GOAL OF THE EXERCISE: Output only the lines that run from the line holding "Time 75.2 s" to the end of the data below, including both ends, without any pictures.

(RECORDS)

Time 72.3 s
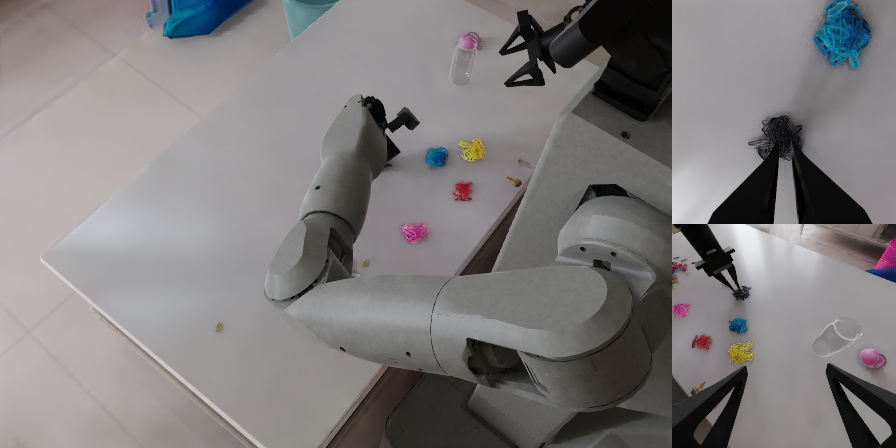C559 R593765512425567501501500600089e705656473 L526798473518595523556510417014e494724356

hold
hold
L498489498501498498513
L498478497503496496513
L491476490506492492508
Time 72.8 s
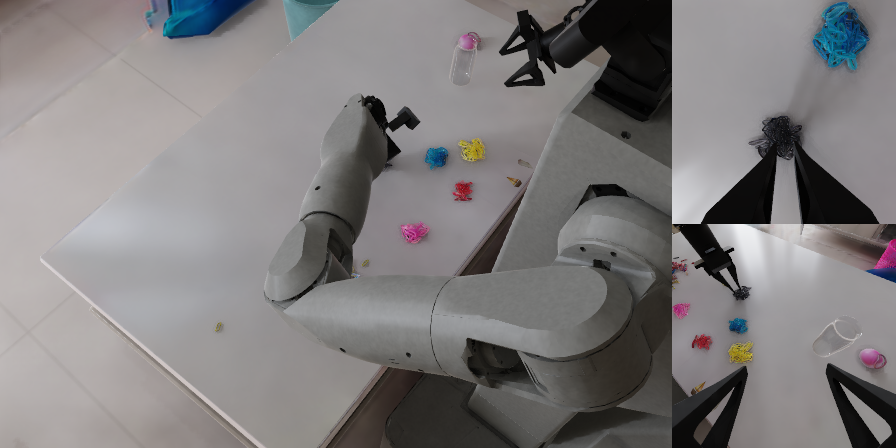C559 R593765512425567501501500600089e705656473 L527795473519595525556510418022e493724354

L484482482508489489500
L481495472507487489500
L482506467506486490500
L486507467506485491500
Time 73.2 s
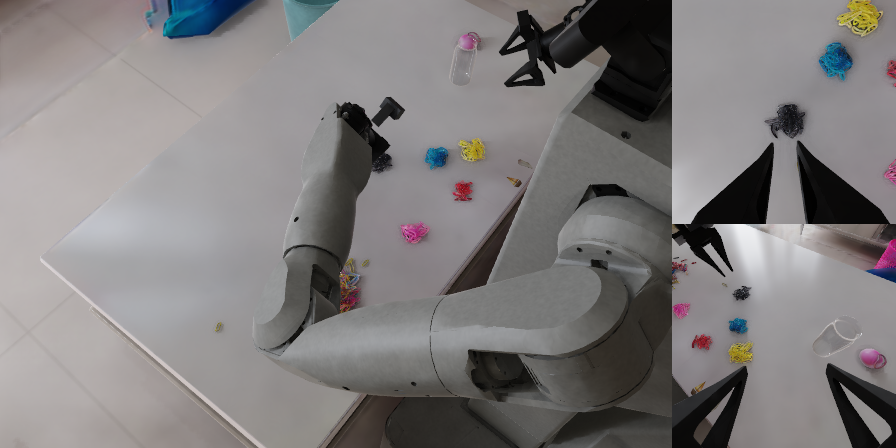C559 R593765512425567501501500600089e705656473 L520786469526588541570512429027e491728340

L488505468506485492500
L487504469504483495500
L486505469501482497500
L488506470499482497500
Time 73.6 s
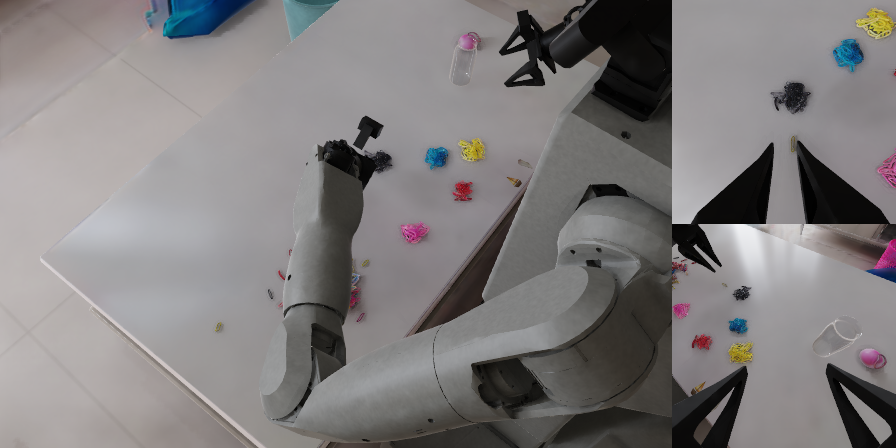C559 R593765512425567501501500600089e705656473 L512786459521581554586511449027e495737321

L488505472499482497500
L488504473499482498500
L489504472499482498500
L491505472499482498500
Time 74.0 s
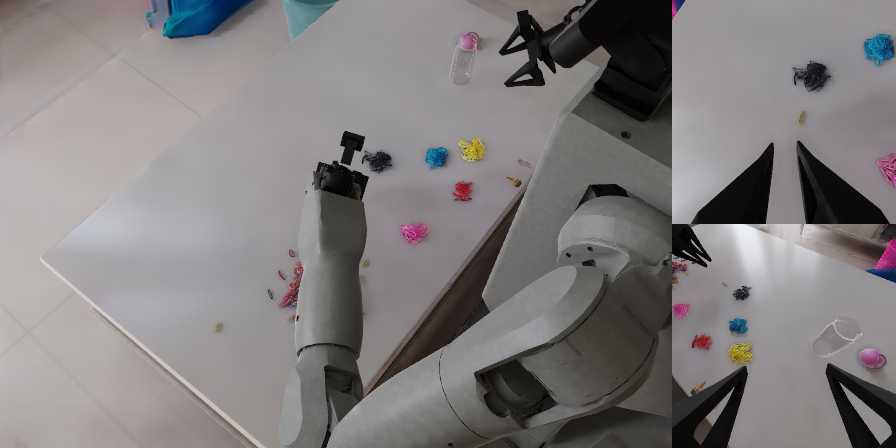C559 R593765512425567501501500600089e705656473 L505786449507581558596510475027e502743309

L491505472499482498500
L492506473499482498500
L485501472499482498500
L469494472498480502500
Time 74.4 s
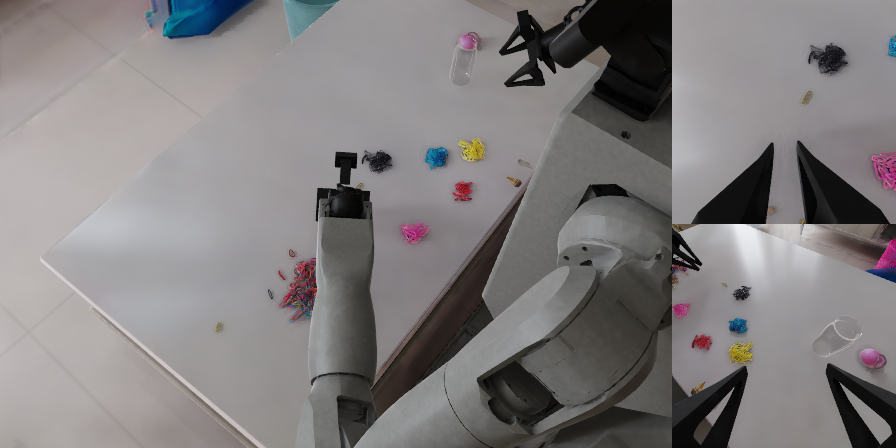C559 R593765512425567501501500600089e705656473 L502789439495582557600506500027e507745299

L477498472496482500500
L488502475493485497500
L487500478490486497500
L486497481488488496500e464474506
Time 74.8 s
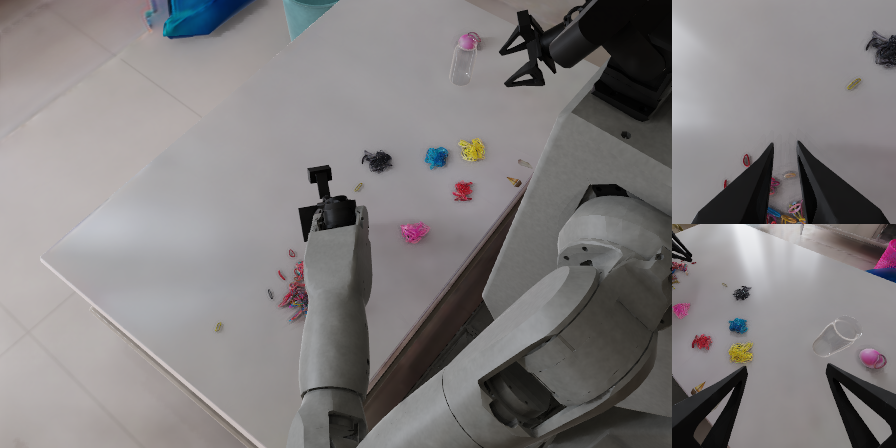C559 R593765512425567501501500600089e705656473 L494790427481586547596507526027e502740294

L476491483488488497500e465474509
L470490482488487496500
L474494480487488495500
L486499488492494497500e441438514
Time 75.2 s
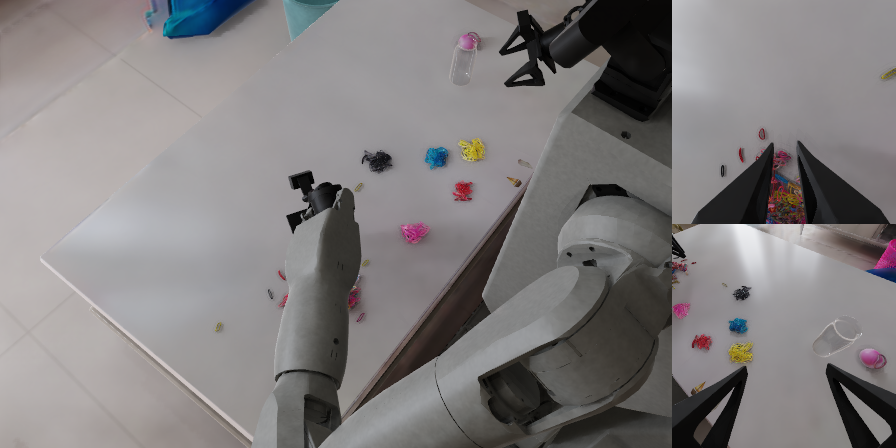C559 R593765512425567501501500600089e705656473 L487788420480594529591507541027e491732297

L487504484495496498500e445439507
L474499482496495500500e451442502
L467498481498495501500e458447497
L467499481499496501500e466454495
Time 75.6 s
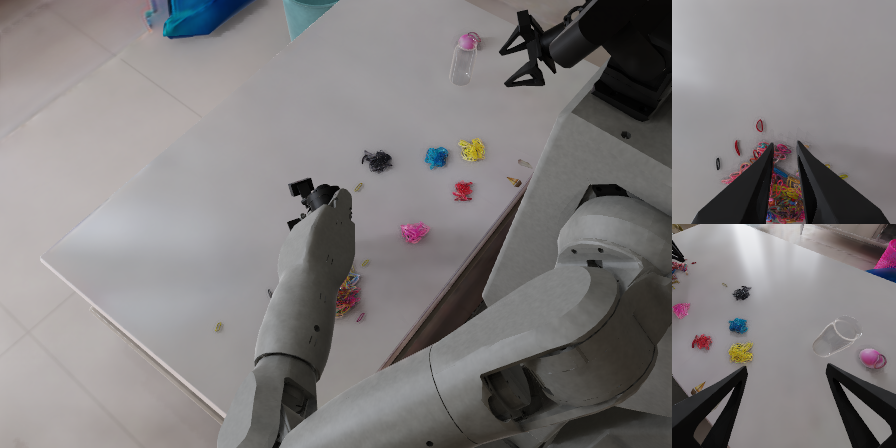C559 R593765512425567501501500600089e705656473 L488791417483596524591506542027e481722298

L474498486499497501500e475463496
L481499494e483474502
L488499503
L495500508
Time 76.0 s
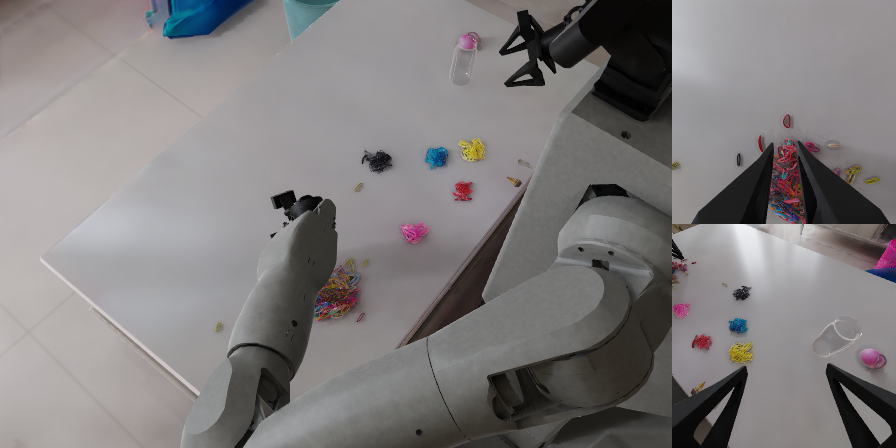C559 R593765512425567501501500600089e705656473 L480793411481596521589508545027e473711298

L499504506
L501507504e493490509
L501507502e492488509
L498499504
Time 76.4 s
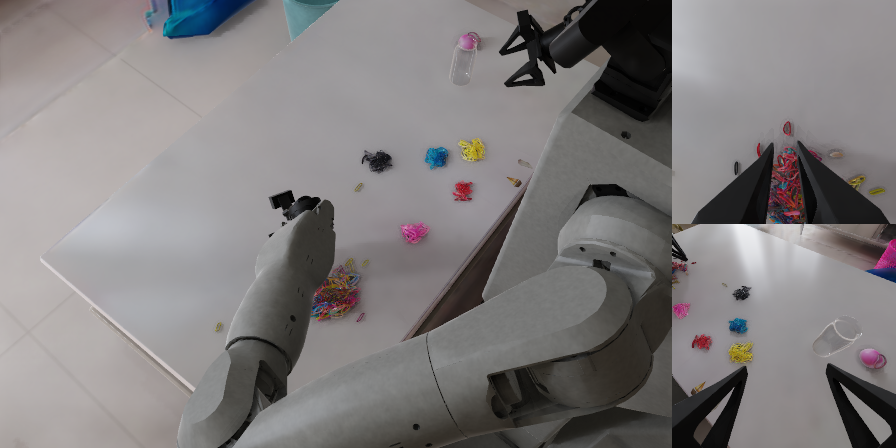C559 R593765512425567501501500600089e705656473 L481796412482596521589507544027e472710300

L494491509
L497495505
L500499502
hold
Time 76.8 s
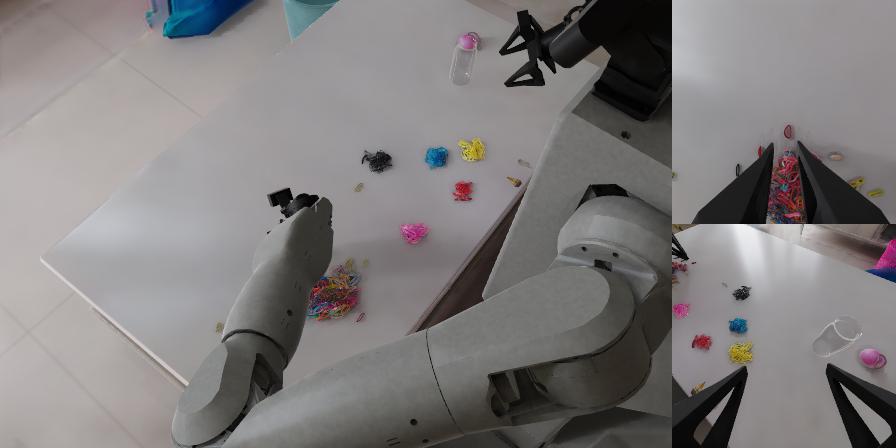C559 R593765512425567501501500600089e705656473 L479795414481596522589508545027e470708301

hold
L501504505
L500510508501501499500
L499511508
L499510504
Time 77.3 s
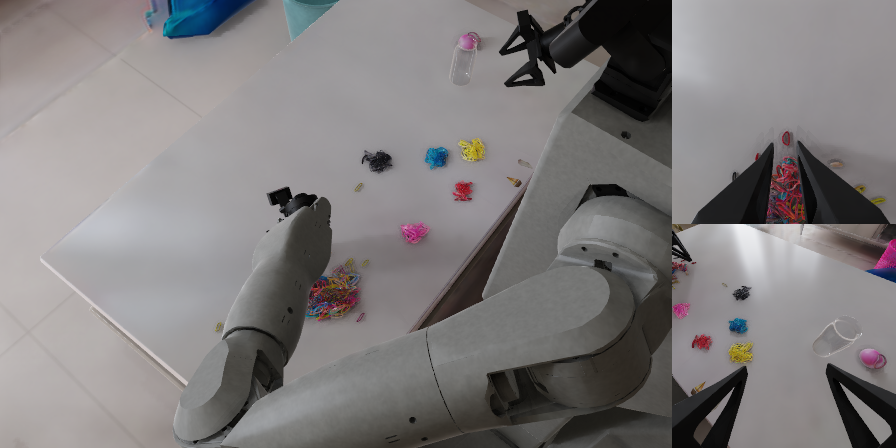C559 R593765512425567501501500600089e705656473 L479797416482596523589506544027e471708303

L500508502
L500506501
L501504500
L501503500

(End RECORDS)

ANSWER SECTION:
Time 75.2 s
C559 R593765512425567501501500600089e705656473 L487788420480594529591507541027e491732297

L487504484495496498500e445439507
L474499482496495500500e451442502
L467498481498495501500e458447497
L467499481499496501500e466454495
Time 75.6 s
C559 R593765512425567501501500600089e705656473 L488791417483596524591506542027e481722298

L474498486499497501500e475463496
L481499494e483474502
L488499503
L495500508
Time 76.0 s
C559 R593765512425567501501500600089e705656473 L480793411481596521589508545027e473711298

L499504506
L501507504e493490509
L501507502e492488509
L498499504
Time 76.4 s
C559 R593765512425567501501500600089e705656473 L481796412482596521589507544027e472710300

L494491509
L497495505
L500499502
hold
Time 76.8 s
C559 R593765512425567501501500600089e705656473 L479795414481596522589508545027e470708301

hold
L501504505
L500510508501501499500
L499511508
L499510504
Time 77.3 s
C559 R593765512425567501501500600089e705656473 L479797416482596523589506544027e471708303

L500508502
L500506501
L501504500
L501503500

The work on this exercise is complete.